When people get older, they need help again. They return to that childish state of physical need. It’s so human and beautiful. It’s sad how many families send their old to be with the old, closed off and boxed in by sterile, whitewashed walls, to be cared for by “the experts.” The other generations lose so much. I do not like how birth and death are hidden like this in the West. It’s inhuman.
I’ve ended up at Mimi’s house in East Tennessee three times this year. The first was in May. I stayed the night. We stayed up until 3AM crying over Jesus and my dad, shuffling pictures she’d forgotten about. It had taken until 1am to get past the chatter phase - she’s insistent in that regard. You need to get her alone and affirm her security before she’ll really talk. I love her. She knows it. She also forgets to feel it. I imagine it’s symptomatic of all the abuse she’s endured.
Her story is my story, I’ve come to see. Such it is with all of my family. There is genetic momentum and epigenetic betrayal on display in each second of “my” life. Will Durant said it best “The present is the past rolled up for action, the past is the present unrolled for understanding… It is the present, not the past that dies. It is only the past that lives.” In this light, I am my family history rolled up for action. My lineage is me unrolled for understanding.
In 2023 I explored my family tree. Billionaires, overdoses, incest, murder, slavery, betrayal, war, nation-building, robber barons, corporate takeovers, the invention of junk mail, rape, and good ol’ great uncle Silas who lived in a log and shot any soldier who entered his village, regardless of what team they were on. While I’m sure my family is far from unique, it feels that way. These stories and sets of facts capture me. Tracing who shot who, who married who, who made something of themselves through the ages is so damn interesting. However, it’s always felt distanced, as if my family was a secondhand good. Never fully mine. The fruit of my journeys: for the first time it’s beginning to feel personal. It’s my history too.

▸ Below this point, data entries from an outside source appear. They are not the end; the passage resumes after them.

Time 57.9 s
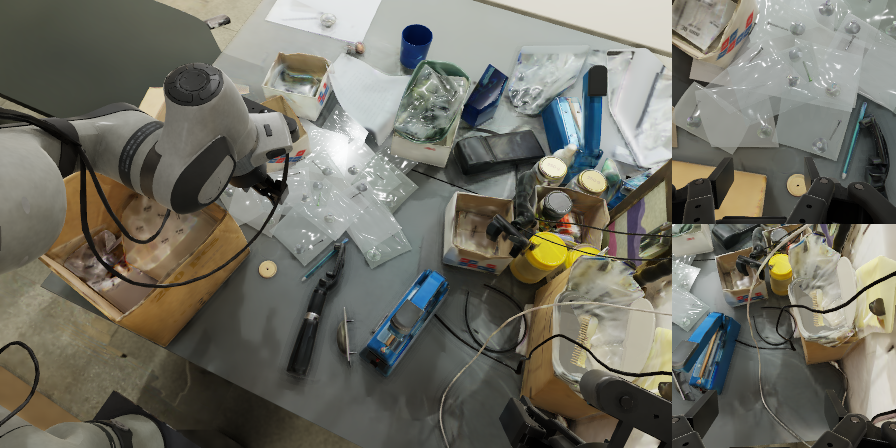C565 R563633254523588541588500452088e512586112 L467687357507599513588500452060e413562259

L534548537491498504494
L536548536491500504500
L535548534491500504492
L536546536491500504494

An effect of this research is a transcendent sense of duty. I stand on the shoulders of giants. It is a matter of responsibility to live my life in a manner that could only be lived now - as I put it in a journal entry (pardon my excited capitalization, I like drama):
Known
I fell in love with a wonderful person this year. It was sublime. I also gave her up to see clearly (a topic worth a book). My mind has been brightened and dulled, frightened and moored, a peace remains. It was entirely new for me. While, as admitted above, I’ve been a weak man this year - undisciplined in mind and spirit - I was met and known in it. What a precious gift.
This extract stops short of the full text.